Working in collaboration with wider cultural heritage organisations, Tate hopes to pioneer new apprenticeship standards which are sought after across the arts. This includes unique positions within curatorial, conservation and archives & record management departments, providing rare insight and invaluable experience of the inner workings of a major arts institution. Following successful pilot roles initiated in 2018, this new fully funded apprenticeship programme forms part of Tate’s commitment to increasing the diversity of its workforce, to better reflect the diversity of the audience it serves.

Over the next three years, Tate’s ambition is to recruit 50 paid apprenticeships. Initial roles are currently available in the Library & Archives, Marketing, and Development teams, while further apprentice posts to be released in the coming months will span Tate’s Curatorial, Conservation, Digital, and Director’s Office teams. Candidates must be aged 16 or above, with all apprenticeships lasting for a minimum of a year. Every apprentice is allocated a workplace mentor within the organisation and receives training from an independent Skills Coach, so they are well equipped for further progression.

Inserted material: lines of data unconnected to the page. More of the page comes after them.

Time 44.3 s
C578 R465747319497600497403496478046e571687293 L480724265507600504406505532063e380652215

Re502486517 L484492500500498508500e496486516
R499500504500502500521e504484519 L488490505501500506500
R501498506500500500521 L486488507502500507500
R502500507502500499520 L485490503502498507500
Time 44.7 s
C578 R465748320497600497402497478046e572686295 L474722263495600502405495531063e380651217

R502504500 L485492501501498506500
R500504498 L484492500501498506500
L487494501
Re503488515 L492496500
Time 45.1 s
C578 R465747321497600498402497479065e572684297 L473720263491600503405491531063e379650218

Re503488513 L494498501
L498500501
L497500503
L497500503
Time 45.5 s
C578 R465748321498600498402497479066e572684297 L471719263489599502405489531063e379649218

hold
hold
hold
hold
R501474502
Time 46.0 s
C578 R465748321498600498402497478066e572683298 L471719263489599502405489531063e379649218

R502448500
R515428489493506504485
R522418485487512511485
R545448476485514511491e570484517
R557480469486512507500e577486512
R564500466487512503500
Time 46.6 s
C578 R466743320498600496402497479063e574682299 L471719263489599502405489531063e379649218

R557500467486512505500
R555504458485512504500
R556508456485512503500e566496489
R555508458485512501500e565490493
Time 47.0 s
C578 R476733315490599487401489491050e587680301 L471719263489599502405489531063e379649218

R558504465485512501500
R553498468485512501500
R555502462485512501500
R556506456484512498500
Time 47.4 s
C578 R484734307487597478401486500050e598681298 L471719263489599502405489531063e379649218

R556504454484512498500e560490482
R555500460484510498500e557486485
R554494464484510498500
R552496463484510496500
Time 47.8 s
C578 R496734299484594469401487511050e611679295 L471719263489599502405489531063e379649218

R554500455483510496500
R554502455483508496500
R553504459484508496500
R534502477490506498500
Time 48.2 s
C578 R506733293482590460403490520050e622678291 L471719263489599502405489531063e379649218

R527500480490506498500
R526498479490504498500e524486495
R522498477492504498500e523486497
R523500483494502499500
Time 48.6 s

They will be fully supported to realise their next step, whether that is at Tate or elsewhere. While all apprenticeships on offer are for entry level roles, a longer-term aim of the programme is to expand into middle and senior level management roles.

This apprenticeship programme is being made possible with support from donors including members of the Tate Foundation Executive Board, with a desire to embed this as a permanent offer at Tate. Further Kickstart internships are also currently in place at Tate Liverpool, as part of a Government-funded scheme offering 6-month trainee placements for 16- to 24-year-olds on Universal Credit, who are at risk of long-term unemployment.